Prolog

18 3 0
                                    

Diharapkan menjadi orang berguna oleh orang-orang yang menghancurkan semuanya, apa kamu tahu bagaimana rasanya?
Dituntut menjadi orang yang baik oleh orang-orang yang selalu mencontohkan hal buruk, apa kamu akan menurutinya?
Iya, aku tahu, di dalam hidup, di dunia ini, tidak ada yang sempurna. Mustahil bagi seseorang manusia untuk menjadi sempurna. Tapi apa harus, maksudnya, perkataan dengan perbuatan itu tidak sesuai. Omongan dengan tingkah laku tidak sama. Apa memang semua orang hanya bisa mengucapkan kata-kata indah, merangkainya, tapi ketika dilaksanakan dalam kehidupan sehari-hari tidak bisa?
Siapa yang harus aku percaya? Omongan siapa yang bisa aku pegang? Ayah dan ibuku saja tidak bisa kupercayai. Omongan mereka tidak bisa kupegang.
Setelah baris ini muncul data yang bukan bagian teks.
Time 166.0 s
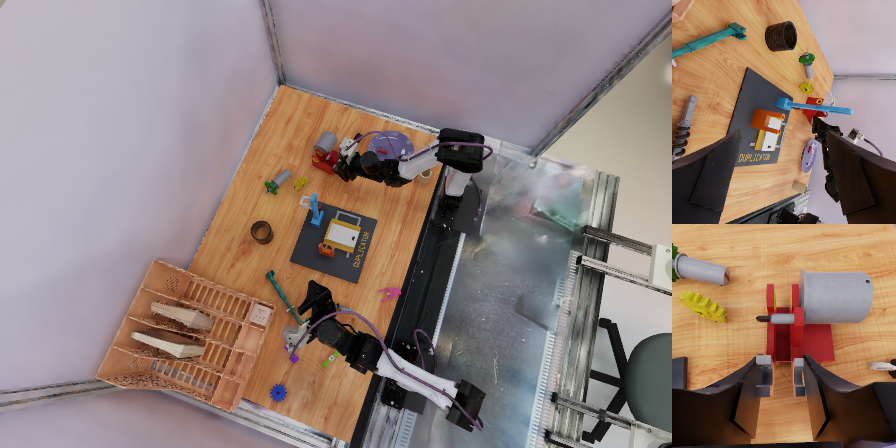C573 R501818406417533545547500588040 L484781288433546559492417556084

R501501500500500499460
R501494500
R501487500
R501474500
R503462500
Ayahku pernah berkata, ‘Suatu saat kamu akan menjadi milik orang lain. Kamu akan hidup dan dihidupi oleh orang lain. Maka carilah lelaki yang bertanggung jawab. Yang baik. Yang tidak menyakitimu apalagi memukulmu.’ Tapi pada kenyataannya, dia sendiri sering membohongi ibu. Dia sering menyakiti, membuat ibu menangis, bahkan badan ibu tidak satu dua kali terlihat memar.
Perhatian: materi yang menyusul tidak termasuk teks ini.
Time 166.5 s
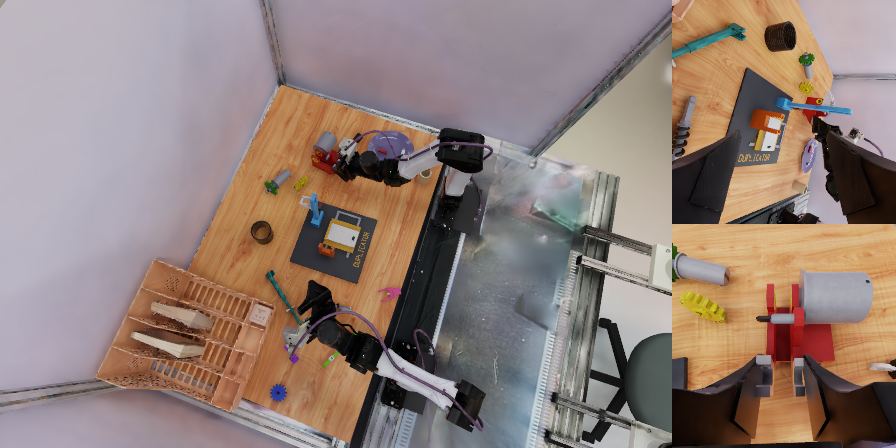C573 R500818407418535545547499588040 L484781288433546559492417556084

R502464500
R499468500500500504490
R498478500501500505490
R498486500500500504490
Begitu juga dengan ibu, dia pernah mengatakan, ‘Jangan pernah menangis hanya karena lelaki. Jangan pernah bertahan kalau diri sendiri merasa tersakiti.’ Dan? Iya, kenyataannya tidak seperti itu. Ibu berkali-kali menahan ayah, ibu berkali-kali juga memaafkan ayah. Meski sekarang mereka sudah benar-benar pisah.
Sekarang, aku memilih tinggal bersama ibu. Hidup dalam kemewahan, tapi tidak merasakan bahagia, tenang, buat apa? Iya, kan?
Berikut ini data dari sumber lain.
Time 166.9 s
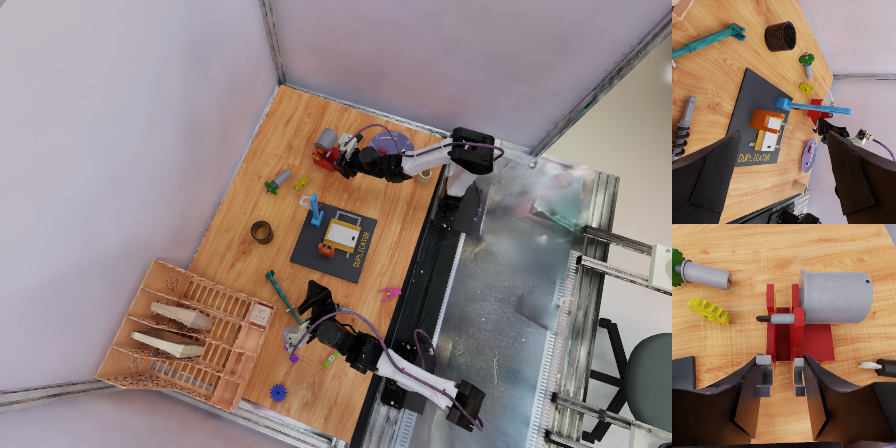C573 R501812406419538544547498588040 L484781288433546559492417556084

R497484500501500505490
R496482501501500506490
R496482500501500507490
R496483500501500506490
Aku selalu merasa sendiri. Sudah lama, bahkan sebelum ke dua orang tuaku pisah secara sah. Entah dunia yang bagaimana yang mereka huni, sesampai aku merasa dilupakan dan diabaikan.
Kalau bicara baik, ibu dan ayah sangat baik. Apa yang aku mau pasti akan terpenuhi dalam sekejap. Tapi lagi dan lagi, bukankah untuk membuat anaknya merasa bahagia dan senang orang tua cukup memberikan kasih sayang dan waktunya?
Hidup memang rumit, ibu juga pernah mengatakan demikian.
“Hidup itu rumit seperti kita bermain rubik. Dan yang harus bertanggung jawab atas hidup kita adalah diri sendiri. Ketika kita berani mengacak rubik, kita juga harus berani untuk merapikannya. Sesekali boleh minta tolong orang lain.”